Ich schwieg, noch immer erstaunt über ihren Wunsch, uns zu besuchen.
» Gibt es einen Gegenstand, irgendetwas, das du gern von ihm hättest, zur Erinnerung?«
Ich war so verwirrt von ihrem Angebot, dass es mir die Sprache verschlug.
» Vielleicht seine Tasche?« Ihre Stimme klang freundlich und offen.
Hatte sie mich früher gefragt? Unmittelbar nach deiner Beerdigung? Als ich zum ersten Mal euer Haus betrat? Ich konnte mich nicht erinnern. Das Bild deines Schreibtischs tauchte auf, an dem ich gestanden hatte, fassungslos, und auf dem der Umschlag meines letzten Briefs an dich lag, in den ich einige Fotos gesteckt hatte, von den Tagen der Maueröffnung, und auf den ich – ich musste schlucken, als es mir einfiel – einen Engel geklebt hatte, den ich aus einem Kalender ausgeschnitten hatte, einen pausbackigen rosa Engel von Andy Warhol.

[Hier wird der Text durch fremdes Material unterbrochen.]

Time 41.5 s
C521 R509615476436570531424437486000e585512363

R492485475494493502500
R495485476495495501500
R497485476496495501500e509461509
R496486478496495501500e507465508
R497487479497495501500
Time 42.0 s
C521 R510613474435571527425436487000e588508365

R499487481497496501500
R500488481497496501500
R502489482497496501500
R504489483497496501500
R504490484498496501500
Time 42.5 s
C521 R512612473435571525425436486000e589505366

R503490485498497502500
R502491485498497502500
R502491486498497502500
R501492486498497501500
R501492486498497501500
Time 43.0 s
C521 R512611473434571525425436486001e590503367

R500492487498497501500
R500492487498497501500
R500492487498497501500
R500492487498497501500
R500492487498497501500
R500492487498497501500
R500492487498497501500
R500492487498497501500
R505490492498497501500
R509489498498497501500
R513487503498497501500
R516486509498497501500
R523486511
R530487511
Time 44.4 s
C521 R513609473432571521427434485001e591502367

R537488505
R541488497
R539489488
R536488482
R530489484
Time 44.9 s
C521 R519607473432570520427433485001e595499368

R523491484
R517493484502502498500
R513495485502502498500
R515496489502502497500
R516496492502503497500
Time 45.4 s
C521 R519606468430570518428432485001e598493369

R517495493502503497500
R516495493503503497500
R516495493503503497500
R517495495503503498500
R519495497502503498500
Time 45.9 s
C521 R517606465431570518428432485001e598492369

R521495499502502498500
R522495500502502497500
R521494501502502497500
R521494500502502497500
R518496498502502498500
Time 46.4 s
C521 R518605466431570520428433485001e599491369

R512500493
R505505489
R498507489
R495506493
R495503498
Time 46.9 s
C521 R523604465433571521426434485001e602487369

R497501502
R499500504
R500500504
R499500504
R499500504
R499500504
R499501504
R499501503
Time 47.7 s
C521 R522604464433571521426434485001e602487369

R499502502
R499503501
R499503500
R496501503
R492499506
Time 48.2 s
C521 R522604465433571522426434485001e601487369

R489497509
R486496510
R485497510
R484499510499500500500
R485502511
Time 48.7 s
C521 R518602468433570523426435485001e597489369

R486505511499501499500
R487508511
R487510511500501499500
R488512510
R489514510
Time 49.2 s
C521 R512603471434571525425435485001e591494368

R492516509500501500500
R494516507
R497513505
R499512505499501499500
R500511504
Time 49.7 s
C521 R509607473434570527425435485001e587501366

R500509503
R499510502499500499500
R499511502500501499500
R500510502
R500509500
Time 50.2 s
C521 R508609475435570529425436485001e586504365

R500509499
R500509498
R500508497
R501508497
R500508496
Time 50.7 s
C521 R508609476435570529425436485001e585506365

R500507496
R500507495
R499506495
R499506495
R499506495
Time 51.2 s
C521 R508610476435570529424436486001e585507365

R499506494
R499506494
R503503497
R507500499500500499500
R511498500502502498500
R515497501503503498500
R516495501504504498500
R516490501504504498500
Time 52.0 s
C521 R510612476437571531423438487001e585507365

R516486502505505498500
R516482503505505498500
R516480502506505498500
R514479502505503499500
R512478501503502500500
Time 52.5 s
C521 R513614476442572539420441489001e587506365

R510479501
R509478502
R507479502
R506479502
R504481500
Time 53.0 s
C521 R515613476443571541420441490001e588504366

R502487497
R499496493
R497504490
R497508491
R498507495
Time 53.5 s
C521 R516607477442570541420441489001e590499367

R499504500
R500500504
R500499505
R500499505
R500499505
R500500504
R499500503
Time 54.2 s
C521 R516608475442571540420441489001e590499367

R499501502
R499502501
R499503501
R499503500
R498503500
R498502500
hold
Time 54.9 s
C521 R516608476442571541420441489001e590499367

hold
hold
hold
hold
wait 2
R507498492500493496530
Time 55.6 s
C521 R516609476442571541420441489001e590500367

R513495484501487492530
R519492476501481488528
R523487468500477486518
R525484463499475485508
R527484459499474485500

» Seinen Füller«, entfuhr es mir, » wenn ich darf.«
Keine Woche später kam Pia in unsere Wohnung, lernte meinen Mann Thimo kennen und bewunderte Felicitas, unser kleines Mädchen.
» Babys muss man anhimmeln«, sagte sie. » Babys sind zum In-die-Knie-Gehen.«
Sie hatte einen tiefblauen Anzug aus Samt für Felicitas mitgebracht, mit einem weißen Kragen. Ich hatte Apfelkuchen gebacken und Tee gekocht. Wir saßen in der Küche, Felicitas lag in ihrem Stubenwagen neben dem Tisch, als Pia aus der Handtasche, in etwas Papier eingewickelt, den Füller holte und ihn mir überreichte.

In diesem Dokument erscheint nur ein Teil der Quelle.